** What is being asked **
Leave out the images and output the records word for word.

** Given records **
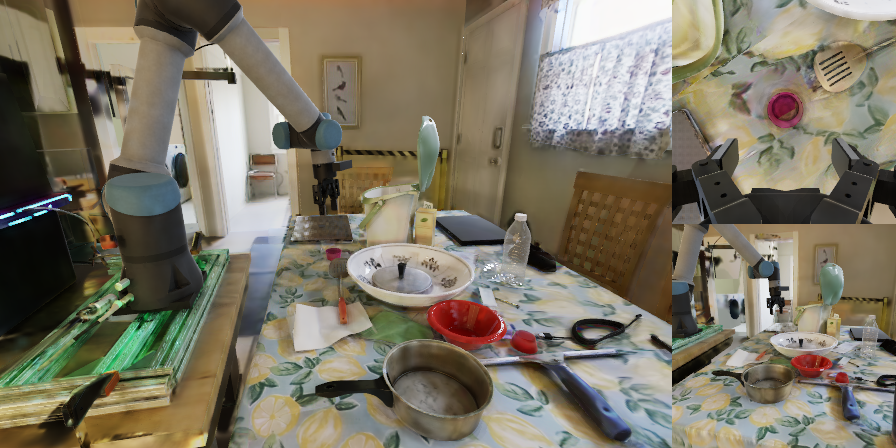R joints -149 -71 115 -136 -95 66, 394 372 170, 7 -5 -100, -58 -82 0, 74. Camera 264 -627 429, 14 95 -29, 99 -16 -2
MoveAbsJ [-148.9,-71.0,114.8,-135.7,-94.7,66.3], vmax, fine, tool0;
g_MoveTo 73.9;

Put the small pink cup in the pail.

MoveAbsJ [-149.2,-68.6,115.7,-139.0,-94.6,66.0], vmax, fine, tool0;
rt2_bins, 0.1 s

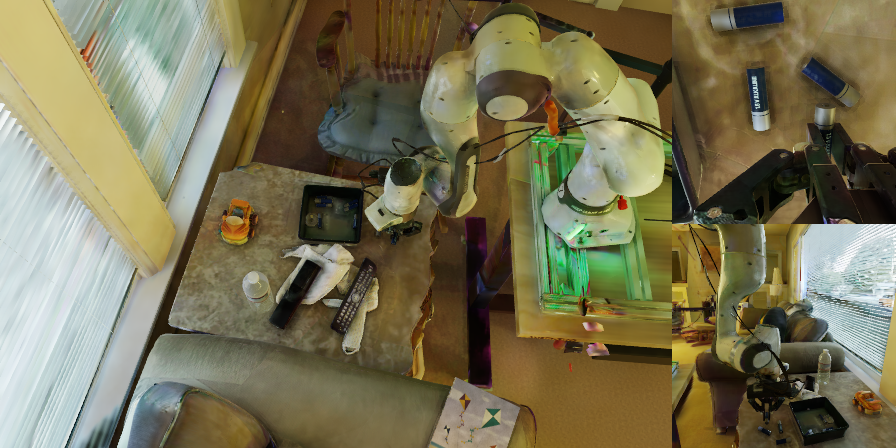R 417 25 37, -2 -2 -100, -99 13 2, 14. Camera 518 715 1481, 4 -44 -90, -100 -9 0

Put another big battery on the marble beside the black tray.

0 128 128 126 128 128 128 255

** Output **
R joints -149 -71 115 -136 -95 66, 394 372 170, 7 -5 -100, -58 -82 0, 74. Camera 264 -627 429, 14 95 -29, 99 -16 -2
MoveAbsJ [-148.9,-71.0,114.8,-135.7,-94.7,66.3], vmax, fine, tool0;
g_MoveTo 73.9;

Put the small pink cup in the pail.

MoveAbsJ [-149.2,-68.6,115.7,-139.0,-94.6,66.0], vmax, fine, tool0;
rt2_bins, 0.1 s

R 417 25 37, -2 -2 -100, -99 13 2, 14. Camera 518 715 1481, 4 -44 -90, -100 -9 0

Put another big battery on the marble beside the black tray.

0 128 128 126 128 128 128 255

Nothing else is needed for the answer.